NDLR - Il faut savoir que sur le site du Monde où cet article est paru les réactions d'une violence inouie contre lui se multiplient. Il est important que les voies des gens sensés s'y fassent aussi entendre.

Je citerai les paroles de Y.C ZARKA : dans le numéro de Cités 38 qui paraîtra fin mai, je publie une longue étude critique du livre de Shlomo Sand par un auteur universitaire israélien  S. Barthal qui déconstruit complètement le propos de S. Sand sous le tire de "L'invention d'une invention"

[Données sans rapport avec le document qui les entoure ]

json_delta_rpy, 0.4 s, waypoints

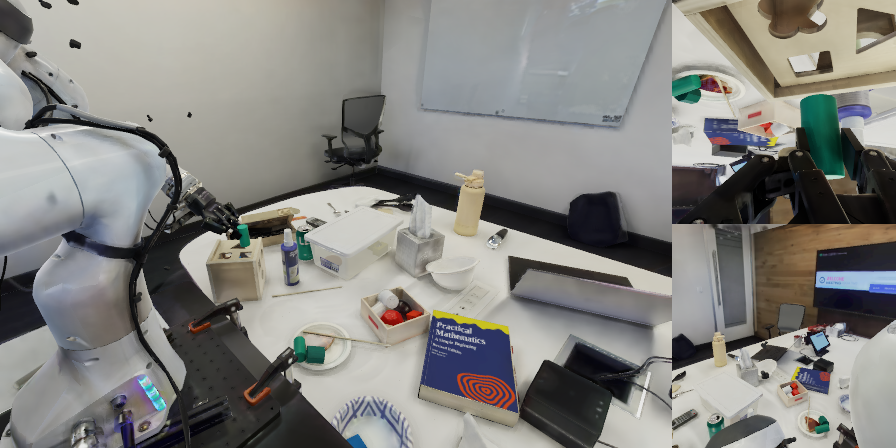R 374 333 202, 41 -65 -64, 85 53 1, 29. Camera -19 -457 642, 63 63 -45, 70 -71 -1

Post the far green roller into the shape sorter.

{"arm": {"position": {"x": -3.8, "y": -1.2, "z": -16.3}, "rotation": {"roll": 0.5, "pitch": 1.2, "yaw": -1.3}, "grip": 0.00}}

Ce qui est extraordinaire dans cet affaire c'est que le livre de Sand est un livre, j'ose le dire, raciste. Pour lui en effet s'il n'y a pas continuité biologique ou génétique qui sous-tende l'histoire du peuple juif, cette histoire devient purement fictive. C'est incroyable. Une pareille bêtise est stupéfiante. Ce qui l'est moins c'est qu'elle suscite l'adhésion de ceux qui veulent en finir avec le peuple juif. 
Je vous conseille de lire le très beau chapitre oublié (1912) du livre l'Esprit de l'Utopie du philosophe Ernst Bloch qui vient d'être publié aux éditions de l'Eclat. Ce chapitre s'intitule "Symbole : les Juifs", on peut y lire cette phrase "Car les Juifs ne sont toujours pas fatigués. ils ne s'arrêteront pas, ils sont comme des cellules du coeur qui ne relâcheront pas" (p. 141). Ce jugement de Bloch suffira pour réponse à ceux que mon ami Raphaël Draï appelle les juifs en phase terminale, dont évidemment Shlomo Sand fait partie.

 

Sand est un historien médiéviste médiocre qui ne réussissant pas dans son pays, cherche les honneurs dans le déni d’Israël à l’étranger.